Connections of lattice structures of power transmission line supports were investigated in works [32, 33]. It is shown that bolted joints have a great influence on the deformed state of this type of structures.

Based on the performed review of scientific publications, we can conclude the following: in world practice, an approach to the consideration of bolted connections of building frames as semi-rigid joints has become widespread. At the same time, the concept of a semi-rigid connection is practically not used in the design of metal trusses for transport structures. Despite the external similarity of the aforementioned structures, the conditions of their operation are fundamentally different: while the columns and beams of buildings work mainly on static loads (compressive longitudinal force and bending moment, respectively), the elements of the bridge structures trusses experience a complex dynamic effect from the circulating moving loads with a predominance of longitudinal compressive and tensile forces. At the same time, as noted in [34, 35], the joint connection stiffness has an insignificant effect on the results of the static analysis of structures, but the dependence of their dynamic characteristics on the joints properties is much greater. The problem of correct determination of the bridge structures dynamic characteristics is becoming especially urgent now, with the advent of high-speed railways.

The connections of the bridge superstructures main trusses elements have a very complex composition. For through bridges, this connection, as shown in Fig. 2, represents the area of braces, chords, stands and crossbeams intersection. The elements are joined by overlapping with gusset plates, followed by the installation of high-strength bolts. Obviously, such a connection is neither hinged nor absolutely rigid; it has some intermediate properties, and therefore received the name "semi-rigid connection".

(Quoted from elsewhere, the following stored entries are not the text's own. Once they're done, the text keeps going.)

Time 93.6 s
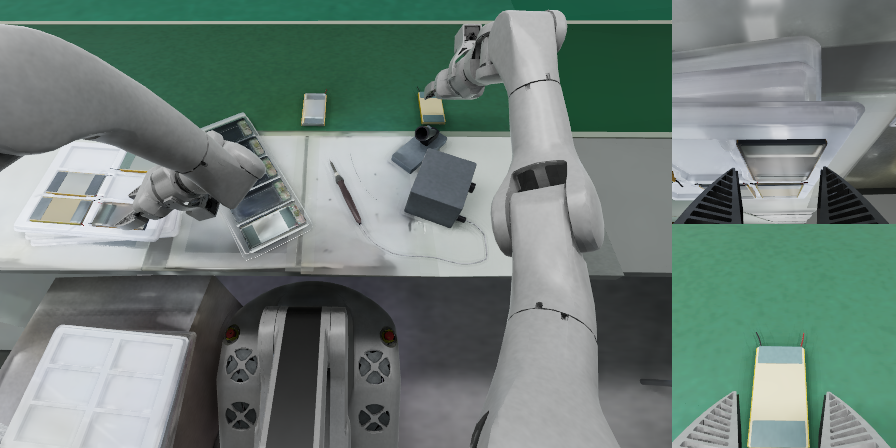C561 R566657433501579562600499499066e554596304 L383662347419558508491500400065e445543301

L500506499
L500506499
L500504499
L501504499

Moreover, there is no doubt that the stiffness of such assemblies depends on many factors: the connected elements geometry, the thickness and dimensions of the gusset plates, the number and degree of tension of high-strength bolts. Therefore, the problem of determining the stiffness of bridge superstructures metal trusses joints is practically insoluble from the point of view of structural analysis approaches.

Figure 2. Joint of a standard design railway bridge superstructure.

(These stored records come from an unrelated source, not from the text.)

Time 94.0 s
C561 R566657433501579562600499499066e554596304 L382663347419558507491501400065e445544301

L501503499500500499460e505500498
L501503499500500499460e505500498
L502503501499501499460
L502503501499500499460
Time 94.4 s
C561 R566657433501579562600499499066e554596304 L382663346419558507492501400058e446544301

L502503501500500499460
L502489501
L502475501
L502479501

In our opinion, the only possible way to solve the original problem is the finite element method implemented in software packages such as Ansys. With a certain degree of detail, the created mathematical model will make it possible to assess the influence of all the above factors on the joint properties.

When writing this article, we set a goal of assessing the bolted connections stiffness of main trusses for bridge steel superstructures. For this, the following tasks are being solved:

• a detailed finite element model of a fragment of the analyzed railway bridge lattice superstructure is being developed;

• stiffness of the main truss joint connections are determined;

• a comparative analysis of the superstructure beam and detailed finite element models are

2. Methodology of numerical experiment

2.1. General information

Since the use of software packages implementing the finite element method in the investigation of complex detailed models requires large computational resources, it was decided to analyze the structure in two steps:

1. Beam model analysis. This stage is necessary to assess the general stress-strain state of the structure and to check the correctness of the assignment of general parameters, such as material properties, sections of elements, support fixings.

2. Within the framework of the beam model, the investigated elements are modeled in detail using shell finite elements.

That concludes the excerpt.